A heat pump is an entirely electric system, which in Seattle is 100% green since the city’s electricity supply is mostly hydroelectric. So every conversion from oil-heat to a heat pump is a 100% reduction in GHG emissions. Plus it’s more energy efficient, cheaper to run, and gives you air conditioning nearly for free.
Here are the policy elements of the proposed ordinance:
- It would impose a heating oil tax of $.236 per gallon on vendors of heating oil. If the vendors choose to pass the tax on to their customers, then they must list it as a separate line-item on the bill.

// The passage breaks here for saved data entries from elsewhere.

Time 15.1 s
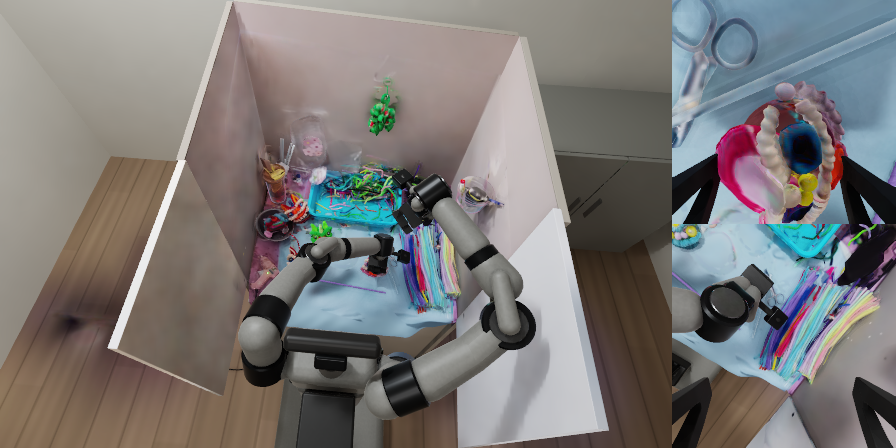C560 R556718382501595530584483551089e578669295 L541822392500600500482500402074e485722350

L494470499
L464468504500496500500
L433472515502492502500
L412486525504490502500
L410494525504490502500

- The tax is expected to generate around $8.2 million in revenues through 2028, given predictions for conversion of existing oil-heat furnaces.
- The revenues would be used to fund conversions from oil-heat to heat pumps, for outreach, and for workforce retraining so that people in the heating-oil industry can reskill for installing and maintaining heat pumps.
- Conversion for low-income households would be prioritized: the program would pay 100% of the costs for up to 1,000 low-income households.
- The existing rebate program for heat pumps, which is available to non-low-income households, would also be expanded to 1,700 additional homes.
- Once converted, the low-income households would qualify for weatherization services and for utility discounts for the electricity used to run the heat pumps.
- In addition, the ordinance requests city departments to plan a program that would require all existing heating-oil tanks to be either decommissioned or replaced with a modern tank by 2028.
As you can imagine, the proposal received a warm reception in its first discussion with Council members as there is plenty of upside and very little downside. The most pain would be felt by existing heating-oil companies, but if the city’s projections are to believed there will be almost no oil-heat furnaces in ten years anyway; at least with this bill, funding becomes available to retrain those workers so they can gracefully transition out of the business.
Council member O’Brien, who chairs the committee that the bill is moving through, said last Friday that it would return for a second hearing in September.
I don’t know where the Mayor got her oil heat info, but I just looked at the tax details of my home in Magnolia and found that KC thinks I have oil heat. It was gas when I bought it in 1995. I have asked them about an update. Also, when considering a change which requires an outside unit, the City has pretty strict noise requirements. I found this out when I briefly looked at a duct based cooling unit earlier this year.
As always, the devil is in the details.
Did they talk about Heat pump installation costs? So far I’ve been given two quotes of $19,000+ including city tax and the rebate for a 950 sq. ft. home. How many of the 18,000 oil users can afford that? My home cost about $800 a year to heat with oil. I’m told that the cost to run gas is the same as a heat pump. From an $ point of view, oil users will probably chose gas if forced to switch.
They didn’t talk about heat pump costs. I would assume costs will go down somewhat as volume goes up.
The city won’t be paying for (or providing rebates for) switches to gas — it will be only to electric. They are trying to get people off fossil fuels.